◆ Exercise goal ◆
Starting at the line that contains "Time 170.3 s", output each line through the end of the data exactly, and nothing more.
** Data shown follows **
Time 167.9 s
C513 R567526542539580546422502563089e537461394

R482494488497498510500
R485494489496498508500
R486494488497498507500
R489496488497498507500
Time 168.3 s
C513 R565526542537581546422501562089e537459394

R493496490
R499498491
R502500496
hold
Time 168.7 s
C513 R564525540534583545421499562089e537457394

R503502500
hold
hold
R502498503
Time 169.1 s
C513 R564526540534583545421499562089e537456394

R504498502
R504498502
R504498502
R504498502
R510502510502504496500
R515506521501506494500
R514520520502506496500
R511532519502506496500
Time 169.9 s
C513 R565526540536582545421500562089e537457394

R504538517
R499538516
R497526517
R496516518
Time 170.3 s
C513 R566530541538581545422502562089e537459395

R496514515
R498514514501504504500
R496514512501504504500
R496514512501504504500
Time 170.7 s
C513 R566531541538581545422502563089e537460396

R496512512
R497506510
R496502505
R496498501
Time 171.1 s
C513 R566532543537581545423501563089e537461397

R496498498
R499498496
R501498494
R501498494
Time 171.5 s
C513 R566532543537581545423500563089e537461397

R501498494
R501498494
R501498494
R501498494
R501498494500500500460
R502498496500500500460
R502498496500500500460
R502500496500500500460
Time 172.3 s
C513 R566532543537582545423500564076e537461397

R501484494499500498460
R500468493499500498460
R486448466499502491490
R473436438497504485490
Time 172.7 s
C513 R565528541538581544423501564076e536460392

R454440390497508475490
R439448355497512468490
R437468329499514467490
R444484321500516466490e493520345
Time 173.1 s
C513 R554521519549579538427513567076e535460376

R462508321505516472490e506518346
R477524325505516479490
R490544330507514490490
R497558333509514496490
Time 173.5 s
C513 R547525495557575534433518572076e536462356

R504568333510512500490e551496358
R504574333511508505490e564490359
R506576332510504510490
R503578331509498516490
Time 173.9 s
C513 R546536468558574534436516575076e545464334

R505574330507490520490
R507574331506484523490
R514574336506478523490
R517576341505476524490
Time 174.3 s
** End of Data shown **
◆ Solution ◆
Time 170.3 s
C513 R566530541538581545422502562089e537459395

R496514515
R498514514501504504500
R496514512501504504500
R496514512501504504500
Time 170.7 s
C513 R566531541538581545422502563089e537460396

R496512512
R497506510
R496502505
R496498501
Time 171.1 s
C513 R566532543537581545423501563089e537461397

R496498498
R499498496
R501498494
R501498494
Time 171.5 s
C513 R566532543537581545423500563089e537461397

R501498494
R501498494
R501498494
R501498494
R501498494500500500460
R502498496500500500460
R502498496500500500460
R502500496500500500460
Time 172.3 s
C513 R566532543537582545423500564076e537461397

R501484494499500498460
R500468493499500498460
R486448466499502491490
R473436438497504485490
Time 172.7 s
C513 R565528541538581544423501564076e536460392

R454440390497508475490
R439448355497512468490
R437468329499514467490
R444484321500516466490e493520345
Time 173.1 s
C513 R554521519549579538427513567076e535460376

R462508321505516472490e506518346
R477524325505516479490
R490544330507514490490
R497558333509514496490
Time 173.5 s
C513 R547525495557575534433518572076e536462356

R504568333510512500490e551496358
R504574333511508505490e564490359
R506576332510504510490
R503578331509498516490
Time 173.9 s
C513 R546536468558574534436516575076e545464334

R505574330507490520490
R507574331506484523490
R514574336506478523490
R517576341505476524490
Time 174.3 s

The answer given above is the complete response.